Sawtooth Software has created a good deal of confusion with its latest sales video published on YouTube. I was contacted last week by one of my clients who had seen the video and wanted to know why I was not using such a powerful technique for measuring attribute importance. "It gives you a ratio scale," he kept repeating. And that is what Sawtooth claims. At about nine minutes into the video, we are told that Maximum Difference Scaling yields a ratio scale where a feature with a score of ten is twice as important as a feature with a score of five.

Where should I begin? Perhaps the best approach is simply to look at the example that Sawtooth provides in the video. Sawtooth begins with a list of the following 10 features that might be important to customers when selecting a fast food restaurant:

1. Clean eating areas (floors, tables, and chairs),
2. Clean bathrooms,
3. Has health food items on the menu,
4. Typical wait time is about 5 minutes in line,
5. Prominently shows calorie information on menu,
6. Prices are very reasonable,
7. Your order is always completed correctly,
8. Has a play area for children,
9. Food tastes wonderful, and
10. Restaurant gives generously to charities.

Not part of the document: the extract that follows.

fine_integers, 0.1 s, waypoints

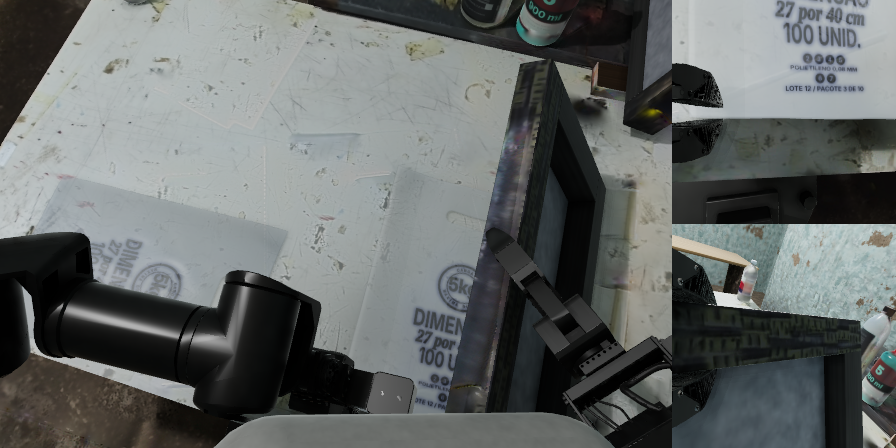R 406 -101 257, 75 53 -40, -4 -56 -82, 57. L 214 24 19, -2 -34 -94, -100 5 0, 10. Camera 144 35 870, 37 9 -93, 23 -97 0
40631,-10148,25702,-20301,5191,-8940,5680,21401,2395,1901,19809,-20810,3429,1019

Sawtooth argues in the video that it becomes impractical for a respondent to rank order more than about seven items. Although that might be true for a phone interview, MaxDiff surveys are administered on the internet. How hard is it to present all 10 features and ask a respondent which is the most important? Let's pretend we are respondents with children. That was easy; "has a play area for children" is the most important. Now the screen is refreshed with only the remaining nine features, and the respondent is again asked to select the most important feature. This continues until all the features have been rank ordered.

What if there were 20 features? The task gets longer and respondents might require some incentive, but the task does not become more difficult. Picking the best of a list becomes more time consuming at the list gets longer. However, the cognitive demands of the task remain the same. One works their way down the list, comparing each new feature to whatever feature was last considered to be the most important. For example, our hypothetical respondent has selected play area for children as the most important feature. If another feature were added to the list, they would compare the new feature to play area for children and decide to keep play area or replace it with the new feature.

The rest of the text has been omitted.